Sometimes, the important things are in the fine print. That is the lesson to the securities defense bar, when a sweeping change to the SEC’s disgorgement powers is taking effect after being authorized in section 6501, contained on page 1,238, of the National Defense Authorization Act (“NDAA”) that passed in December over a presidential veto.

The provision was not widely reported in the press, nor was it debated in either chamber of Congress, since it was added in conference committee after the NDAA was voted on and approved by both houses. Nonetheless, the provision amended Section 21(d) of the Securities Exchange Act of 1934 and (i) legislatively overruled the Supreme Court’s unanimous decision in Kokesh v. SEC, (ii) will almost certainly be used by the SEC to test the limits of the Supreme Court’s decision in Liu v. SEC, (iii) doubled the statute of limitations available to the SEC for injunctive action and to seek disgorgement for scienter-based violations to ten years, and (iv) provided the SEC with a legislative hook for disgorgement where previously there was none.

The amendment followed two prior efforts to overrule Kokesh: H.R. 4344, the “Investor Protection and Capital Markets Fairness Act,” which passed the House in November 2019 but never came to a vote in the Senate, and S. 799, the “Securities Fraud Enforcement and Investor Compensation Act,” which never moved beyond the Senate Committee on Banking, Housing, and Urban Affairs.

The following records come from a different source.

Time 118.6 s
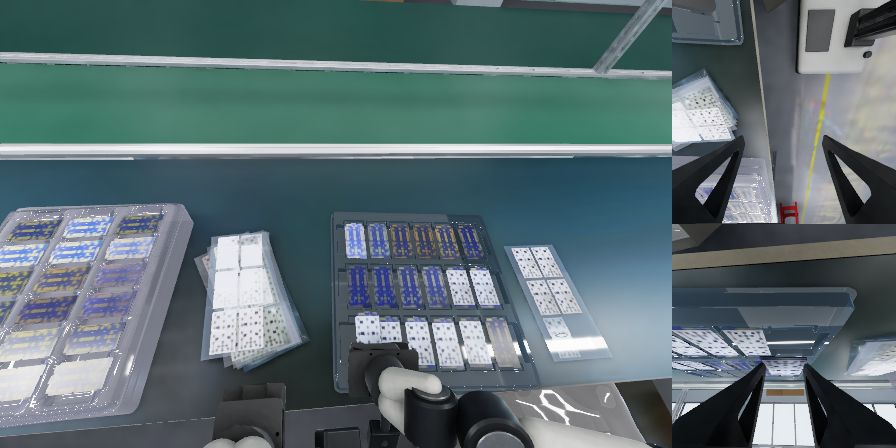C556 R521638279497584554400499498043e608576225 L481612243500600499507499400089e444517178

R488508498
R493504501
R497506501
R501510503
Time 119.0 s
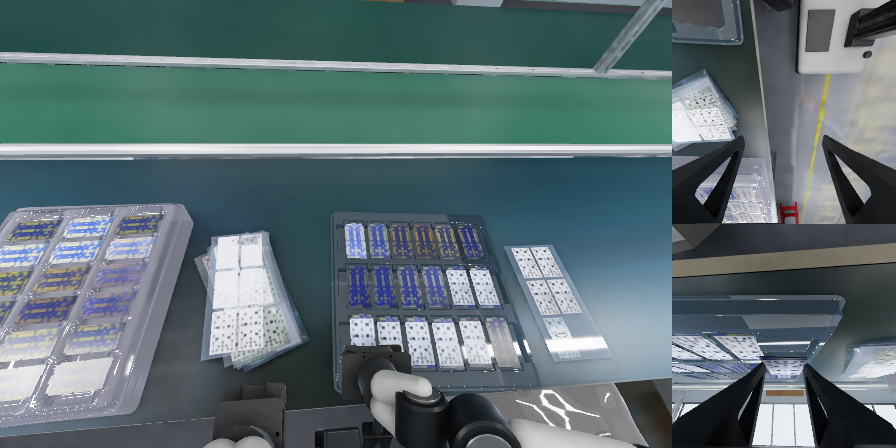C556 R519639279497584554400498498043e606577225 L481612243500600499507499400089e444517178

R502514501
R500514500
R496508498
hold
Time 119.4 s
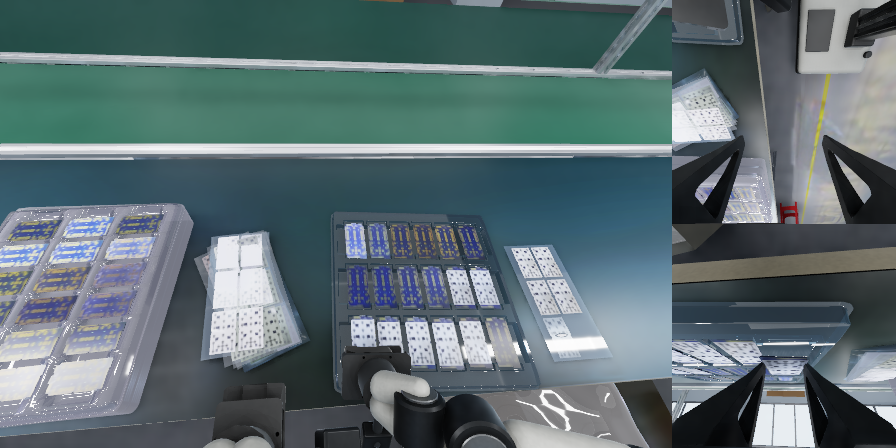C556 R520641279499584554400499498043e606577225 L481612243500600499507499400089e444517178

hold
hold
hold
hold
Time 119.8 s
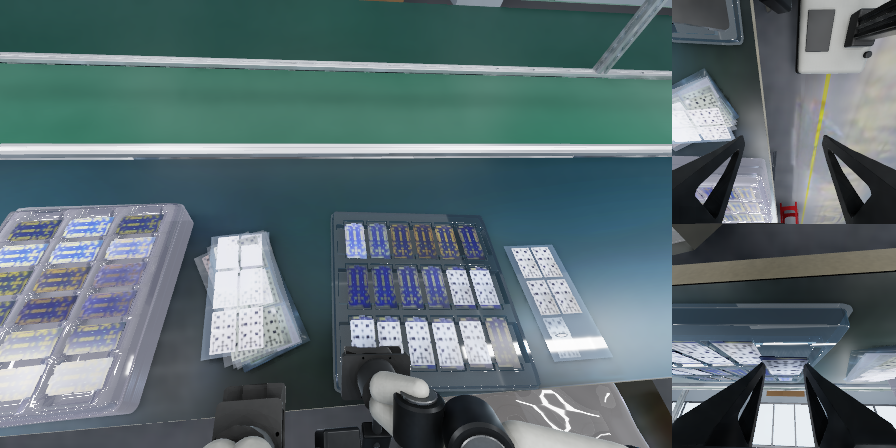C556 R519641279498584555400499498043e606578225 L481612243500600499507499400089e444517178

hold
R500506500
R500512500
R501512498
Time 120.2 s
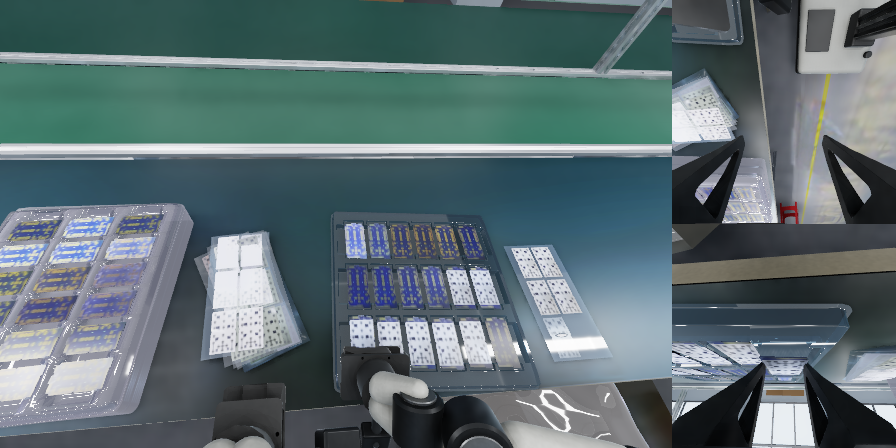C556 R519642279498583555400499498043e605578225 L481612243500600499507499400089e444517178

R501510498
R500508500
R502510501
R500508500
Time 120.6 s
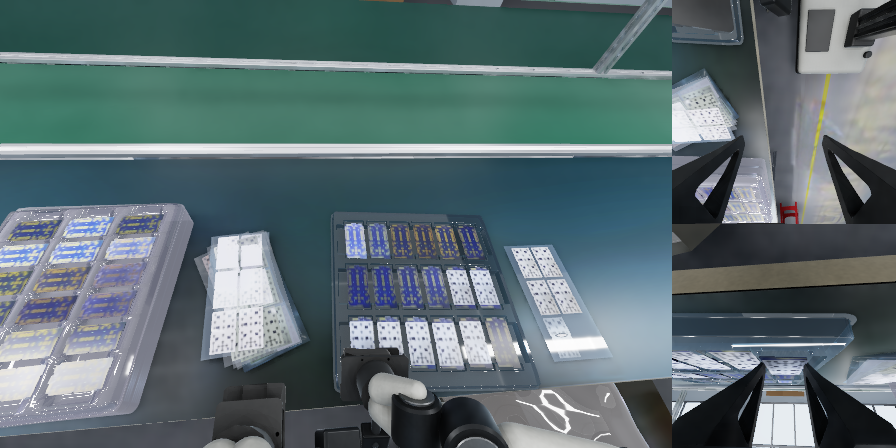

A cynic could be forgiven for wondering how many members of Congress knew that in passing the NDAA they were drastically expanding the powers of the SEC.

Recent Limitations on the SEC’s Disgorgement Power

The amendment to the Exchange Act followed two recent cases in which the Supreme Court drastically limited the SEC’s longstanding practice of seeking disgorgement from violators of the securities laws. In each instance, the Court placed strict limitations on the SEC. The most recent limitation was imposed just last summer, in Liu v. SEC, 140 S. Ct. 1936 (2020). In that action, the Supreme Court held that the SEC had the power to seek disgorgement as equitable relief in certain circumstances despite an acknowledged absence of statutory authority allowing the SEC to do so. Liu, 140 S. Ct. at 1946–47. The Supreme Court held that the SEC’s ability to seek disgorgement was found in equity, but as such the SEC’s authority was limited by “longstanding principles of equity.” Id. at 1947. Principally, the Supreme Court held that the SEC could not seek disgorgement from multiple wrongdoers under a theory of joint and several liability; that disgorgement was limited to the net profits the wrongdoer received; and that disgorgement had to be paid to victims and not to the U.S. Treasury. Id. at 1947–50.

Prior to Liu, in 2017, Justice Sotomayor, writing for a unanimous court, issued an even more stark limitation on the SEC’s disgorgement powers. In Kokesh v. SEC, 137 S. Ct. 1635, 1639 (2017), the Supreme Court held that disgorgement is a punitive remedy and therefore subject to the five-year statute of limitations contained in 28 U.S.C. § 2462. The two rulings were widely seen as a victory for the defense bar and the SEC has been openly critical of them, noting that they are among the largest “challenges” that the SEC faces in enforcement actions. Taken together, they limited the scope of relief that the SEC could seek in court, and the time frame in which the SEC could seek it. But the relief for the defense bar has proved to be short lived.

Congress Amends the Exchange Act to Expand the SEC’s Disgorgement Power

As it does every year, this December, Congress approved a bill authorizing the funding of the military. This year, that bill was the $740.5 billion National Defense Authorization Act (the “NDAA”). Both houses approved the NDAA by veto-proof majorities. That was important, because, as widely reported in the press, President Trump threatened to (and eventually did) veto the bill due to its failure to repeal Section 230 of the Communications Decency Act—which shields social media companies such as Twitter and Facebook from liability for content that their users post. The House and Senate overruled the President’s veto.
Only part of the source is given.